Consider $\Omega \subset \mathbb{R}^2$ a convex planar domain having positive curvature on the boundary except for a point $p \in \partial \Omega$ where the curvature vanishes.
I would like to know what happens in this case if I want to apply the Poincaré-Hopf Theorem, which requires a normal pointing outwards on the boundary.
In this case we have a 2-manifold, so we don't have to bother with the $(-1)^n$ term that appears in some generalizations of the theorem for manifolds, since $n = 2$ and our formula becomes that one from the link on wikipedia.
If one had a convex domain having positive curvature everywhere on the boundary, then $$ \sum_i \operatorname{Ind}_{p_i}v = 1 $$ since $\chi(\Omega) = 1.$ If there is a point where the curvature vanishes, $\Omega$ remains convex and this does not change that $\chi(\Omega) = 1.$
However I have not much knowledge on the proof of the Poincaré-Hopf Theorem and how the condition mentioned on the outward normal is crucial and how one could circumvent this and still conclude the formula for the index. A similar discussion is found in Poincare-Hopf theorem for polytopes? and there one of the answers seems to stress that the condition aforementioned is quite important.

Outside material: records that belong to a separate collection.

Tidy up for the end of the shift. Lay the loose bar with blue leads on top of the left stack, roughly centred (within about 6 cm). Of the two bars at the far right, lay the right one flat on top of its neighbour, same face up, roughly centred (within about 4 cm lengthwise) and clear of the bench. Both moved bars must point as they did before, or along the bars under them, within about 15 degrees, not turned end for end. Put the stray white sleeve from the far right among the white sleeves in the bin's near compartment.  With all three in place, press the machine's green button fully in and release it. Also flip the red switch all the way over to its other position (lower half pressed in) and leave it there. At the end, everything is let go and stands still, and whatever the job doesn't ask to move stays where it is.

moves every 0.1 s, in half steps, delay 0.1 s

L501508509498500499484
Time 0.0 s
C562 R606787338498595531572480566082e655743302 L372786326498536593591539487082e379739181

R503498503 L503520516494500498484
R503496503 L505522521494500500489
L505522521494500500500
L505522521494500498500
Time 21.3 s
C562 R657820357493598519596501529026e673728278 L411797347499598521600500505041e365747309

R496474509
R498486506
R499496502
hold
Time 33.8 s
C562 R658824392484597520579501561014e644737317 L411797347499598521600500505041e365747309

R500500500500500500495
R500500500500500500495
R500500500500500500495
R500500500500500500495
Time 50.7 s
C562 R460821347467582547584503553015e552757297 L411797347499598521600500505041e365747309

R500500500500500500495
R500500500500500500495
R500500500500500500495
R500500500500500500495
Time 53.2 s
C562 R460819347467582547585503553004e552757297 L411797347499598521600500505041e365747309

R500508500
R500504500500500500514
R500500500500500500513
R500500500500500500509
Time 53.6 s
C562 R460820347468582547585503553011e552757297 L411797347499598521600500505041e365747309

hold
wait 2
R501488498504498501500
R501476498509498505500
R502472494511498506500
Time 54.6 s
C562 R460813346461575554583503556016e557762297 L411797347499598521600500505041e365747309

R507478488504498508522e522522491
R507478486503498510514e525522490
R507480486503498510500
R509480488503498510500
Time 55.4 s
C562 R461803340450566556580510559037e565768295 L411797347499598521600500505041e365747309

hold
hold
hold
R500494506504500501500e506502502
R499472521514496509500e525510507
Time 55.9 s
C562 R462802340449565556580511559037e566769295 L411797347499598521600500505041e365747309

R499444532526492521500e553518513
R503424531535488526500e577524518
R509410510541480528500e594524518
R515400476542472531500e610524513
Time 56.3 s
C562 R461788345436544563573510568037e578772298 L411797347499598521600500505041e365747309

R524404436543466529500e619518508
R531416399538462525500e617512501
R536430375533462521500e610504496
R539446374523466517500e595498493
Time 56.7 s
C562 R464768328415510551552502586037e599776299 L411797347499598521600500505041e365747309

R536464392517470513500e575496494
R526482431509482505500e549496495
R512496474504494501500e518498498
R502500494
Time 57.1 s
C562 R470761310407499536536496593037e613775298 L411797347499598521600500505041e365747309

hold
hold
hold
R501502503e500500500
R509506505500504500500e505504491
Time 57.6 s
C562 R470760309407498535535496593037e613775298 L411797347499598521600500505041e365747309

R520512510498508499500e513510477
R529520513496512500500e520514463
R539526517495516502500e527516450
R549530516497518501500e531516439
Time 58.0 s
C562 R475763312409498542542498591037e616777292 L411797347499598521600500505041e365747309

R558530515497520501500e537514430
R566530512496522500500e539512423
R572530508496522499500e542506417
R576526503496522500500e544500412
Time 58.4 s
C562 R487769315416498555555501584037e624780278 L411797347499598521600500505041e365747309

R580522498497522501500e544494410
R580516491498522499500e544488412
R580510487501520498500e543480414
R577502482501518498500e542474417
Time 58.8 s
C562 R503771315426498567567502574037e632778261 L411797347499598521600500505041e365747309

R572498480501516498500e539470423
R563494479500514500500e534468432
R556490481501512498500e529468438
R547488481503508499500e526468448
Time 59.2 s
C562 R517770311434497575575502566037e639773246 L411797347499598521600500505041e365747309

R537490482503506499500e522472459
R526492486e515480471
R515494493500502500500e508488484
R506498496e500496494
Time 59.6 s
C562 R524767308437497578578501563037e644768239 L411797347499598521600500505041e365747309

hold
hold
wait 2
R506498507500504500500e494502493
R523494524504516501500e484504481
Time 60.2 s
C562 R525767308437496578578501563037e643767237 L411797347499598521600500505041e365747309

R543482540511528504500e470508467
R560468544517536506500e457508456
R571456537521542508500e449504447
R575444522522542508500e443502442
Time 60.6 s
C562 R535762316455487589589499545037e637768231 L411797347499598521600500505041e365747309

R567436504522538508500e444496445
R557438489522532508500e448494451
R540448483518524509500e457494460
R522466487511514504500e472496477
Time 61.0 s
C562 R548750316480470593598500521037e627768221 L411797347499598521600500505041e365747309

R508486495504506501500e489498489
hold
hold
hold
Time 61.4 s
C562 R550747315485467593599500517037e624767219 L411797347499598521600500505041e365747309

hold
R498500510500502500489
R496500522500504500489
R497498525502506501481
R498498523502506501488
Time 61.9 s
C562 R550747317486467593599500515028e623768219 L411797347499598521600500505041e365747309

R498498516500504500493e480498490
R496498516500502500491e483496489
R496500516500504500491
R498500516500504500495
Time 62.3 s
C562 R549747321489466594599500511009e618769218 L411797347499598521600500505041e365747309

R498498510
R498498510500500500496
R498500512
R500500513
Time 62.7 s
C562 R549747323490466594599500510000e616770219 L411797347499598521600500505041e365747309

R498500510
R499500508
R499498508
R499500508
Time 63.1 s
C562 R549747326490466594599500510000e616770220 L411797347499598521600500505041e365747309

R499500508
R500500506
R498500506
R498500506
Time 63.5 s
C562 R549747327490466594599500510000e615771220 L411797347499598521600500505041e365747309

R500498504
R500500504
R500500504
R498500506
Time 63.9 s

Edit: the reference I have for the Poincaré-Hopf Theorem is the following one, which can be found in page 35 of the book Topology from the differentiable viewpoint by John Milnor: 
The theorem also works if the manifold is non-compact, which is my case ($\Omega$ is the domain of a PDE actually, so it is an open set). The requirement of the vector field $w$ to point outward everywhere on the boundary is equivalent to $\langle w,\nu \rangle < 0,$ where $\nu$ is the outward normal of the very boundary. At a boundary point where the curvature vanishes, so must $\nu$ vanish. Then how could $\langle w,\nu \rangle $ be anything other than zero there?